A Step by Step Gradient Boosting Decision Tree Example

Adoption of decision trees is mainly based on its transparent decisions. Also, they overwhelmingly over-perform in applied machine learning studies. Particularly, GBM based trees dominate Kaggle competitions nowadays. Some kaggle winner researchers mentioned that they just used a specific boosting algorithm. However, some practitioners think GBM as a black box just like neural networks. They might just consume LightGBM without understanding its background. This is against decision tree’s nature. We will mention the basic idea of GBDT / GBRT and apply it on a step by step example.

boosting-in-golf
Boosting

Before Getting Started

Lecture notes of Zico Colter from Carnegie Mellon University and lecture notes of Cheng Li from Northeastern University guide me to understand the concept. Moreover, Tianqi Chen‘s presentation reinforce to make sense. Also, I referenced all sources help me to make clear the subject as a link in this post. I strongly recommend you to visit these links.


🙋‍♂️ You may consider to enroll my top-rated machine learning course on Udemy

Decision Trees for Machine Learning

I pushed the core implementation of gradient boosted regression tree algorithm to GitHub. You might want to clone the repository and run it by yourself.

Objective

The following video covers the idea behind GBM. It is very important to know what exactly gradient boosting is before getting started.

Gradient Boosting in Python

This blog post mentions the deeply explanation of gradient boosting algorithm and we will solve a problem step by step. On the other hand, you might just want to run gradient boosting. Its mathematical background might not attract your attention.

Herein, you can find the python implementation of Gradient Boosting algorithm here. This package supports regular decision tree algorithms such as ID3C4.5, CART, CHAID or Regression Trees, also bagging methods such as random forest and some boosting methods such as adaboost. You can support this work just by starring the GitHub repository.

We actually apply boosting in real world!

This is very similar to baby step giant step method. We initially create a decision tree for the raw data set. That would be the giant step. Then, it is time to tune and boost. We will create new decision tree based on previous tree’s error. We will apply this approach several times. These would be baby steps. Terence Parr described this process wonderfully in golf playing scenario as illustrated below.

golf-dir-vector
Boosting in golf

Herein, remember random forest algorithm. We separate data set to n different sub data sets and create different decision trees for these sub data sets. In contrast, data set remains same in GBM. We will create a decision tree, we will feed decision tree algorithm same data set but we will update each instance’s label value as its actual value minus its prediction.
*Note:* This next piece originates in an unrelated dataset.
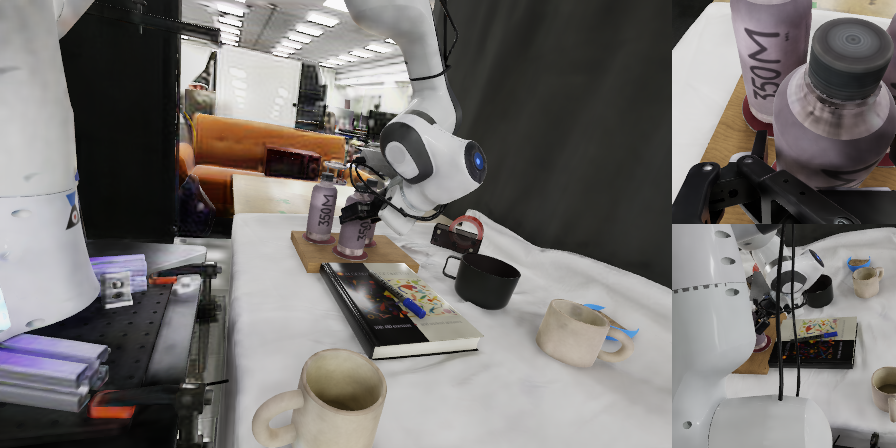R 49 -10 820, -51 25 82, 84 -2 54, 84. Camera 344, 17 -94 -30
You might think sequential decision trees in gradient boosting.

Summing the predictions

For instance, the following illustration shows that first decision tree returns 2 as a result for the boy. Then, we will build another decision tree based on errors for the first decision tree’s results. It returns 0.9 in this time for the boy. Final decision for the boy would be 2.9 which sums the prediction of sequential trees.





gbt_example
Sequential Decision Trees

A Step by Step Example

You might remember that we’ve mentioned regression trees in previous posts. Reading that post will contribute to understand GBM clearly.
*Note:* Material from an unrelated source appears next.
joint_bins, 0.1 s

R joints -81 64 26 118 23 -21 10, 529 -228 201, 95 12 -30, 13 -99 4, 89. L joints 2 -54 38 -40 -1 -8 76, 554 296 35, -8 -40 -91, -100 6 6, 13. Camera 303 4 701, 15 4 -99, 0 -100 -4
We’ve worked on the following data set.

Day Outlook Temp. Humidity Wind Decision
1 Sunny Hot High Weak 25
2 Sunny Hot High Strong 30
3 Overcast Hot High Weak 46
4 Rain Mild High Weak 45
5 Rain Cool Normal Weak 52
6 Rain Cool Normal Strong 23
7 Overcast Cool Normal Strong 43
8 Sunny Mild High Weak 35
9 Sunny Cool Normal Weak 38
10 Rain Mild Normal Weak 46
11 Sunny Mild Normal Strong 48
12 Overcast Mild High Strong 52
13 Overcast Hot Normal Weak 44
14 Rain Mild High Strong 30

And we’ve built the following decision tree.

regression-tree-step-3
Decision tree

This duty is handled by buildDecisionTree function. We will pass data set, number of inline tabs (this is important in python. we will increase this every inner call and restore it after calling) and file name to store decision rules.

root = 1
buildDecisionTree(df,root,"rules0.py") #generate rules0.py

Running this decision tree algorithm for the data set generates the following decision rules.

def findDecision(obj):
   if Outlook == 'Rain':
      if Wind == 'Weak':
         return 47.666666666666664
      if Wind == 'Strong':
        return 26.5
   if Outlook == 'Sunny':
      if Temperature == 'Hot':
         return 27.5
      if Temperature == 'Mild':
         return 41.5
      if Temperature == 'Cool':
         return 38
   if Outlook == 'Overcast':
      return 46.25

Building this decision tree was covered in a previous post. That’s why, I skipped how the tree is built. If it is hard to understand, I strongly recommend you to read that post.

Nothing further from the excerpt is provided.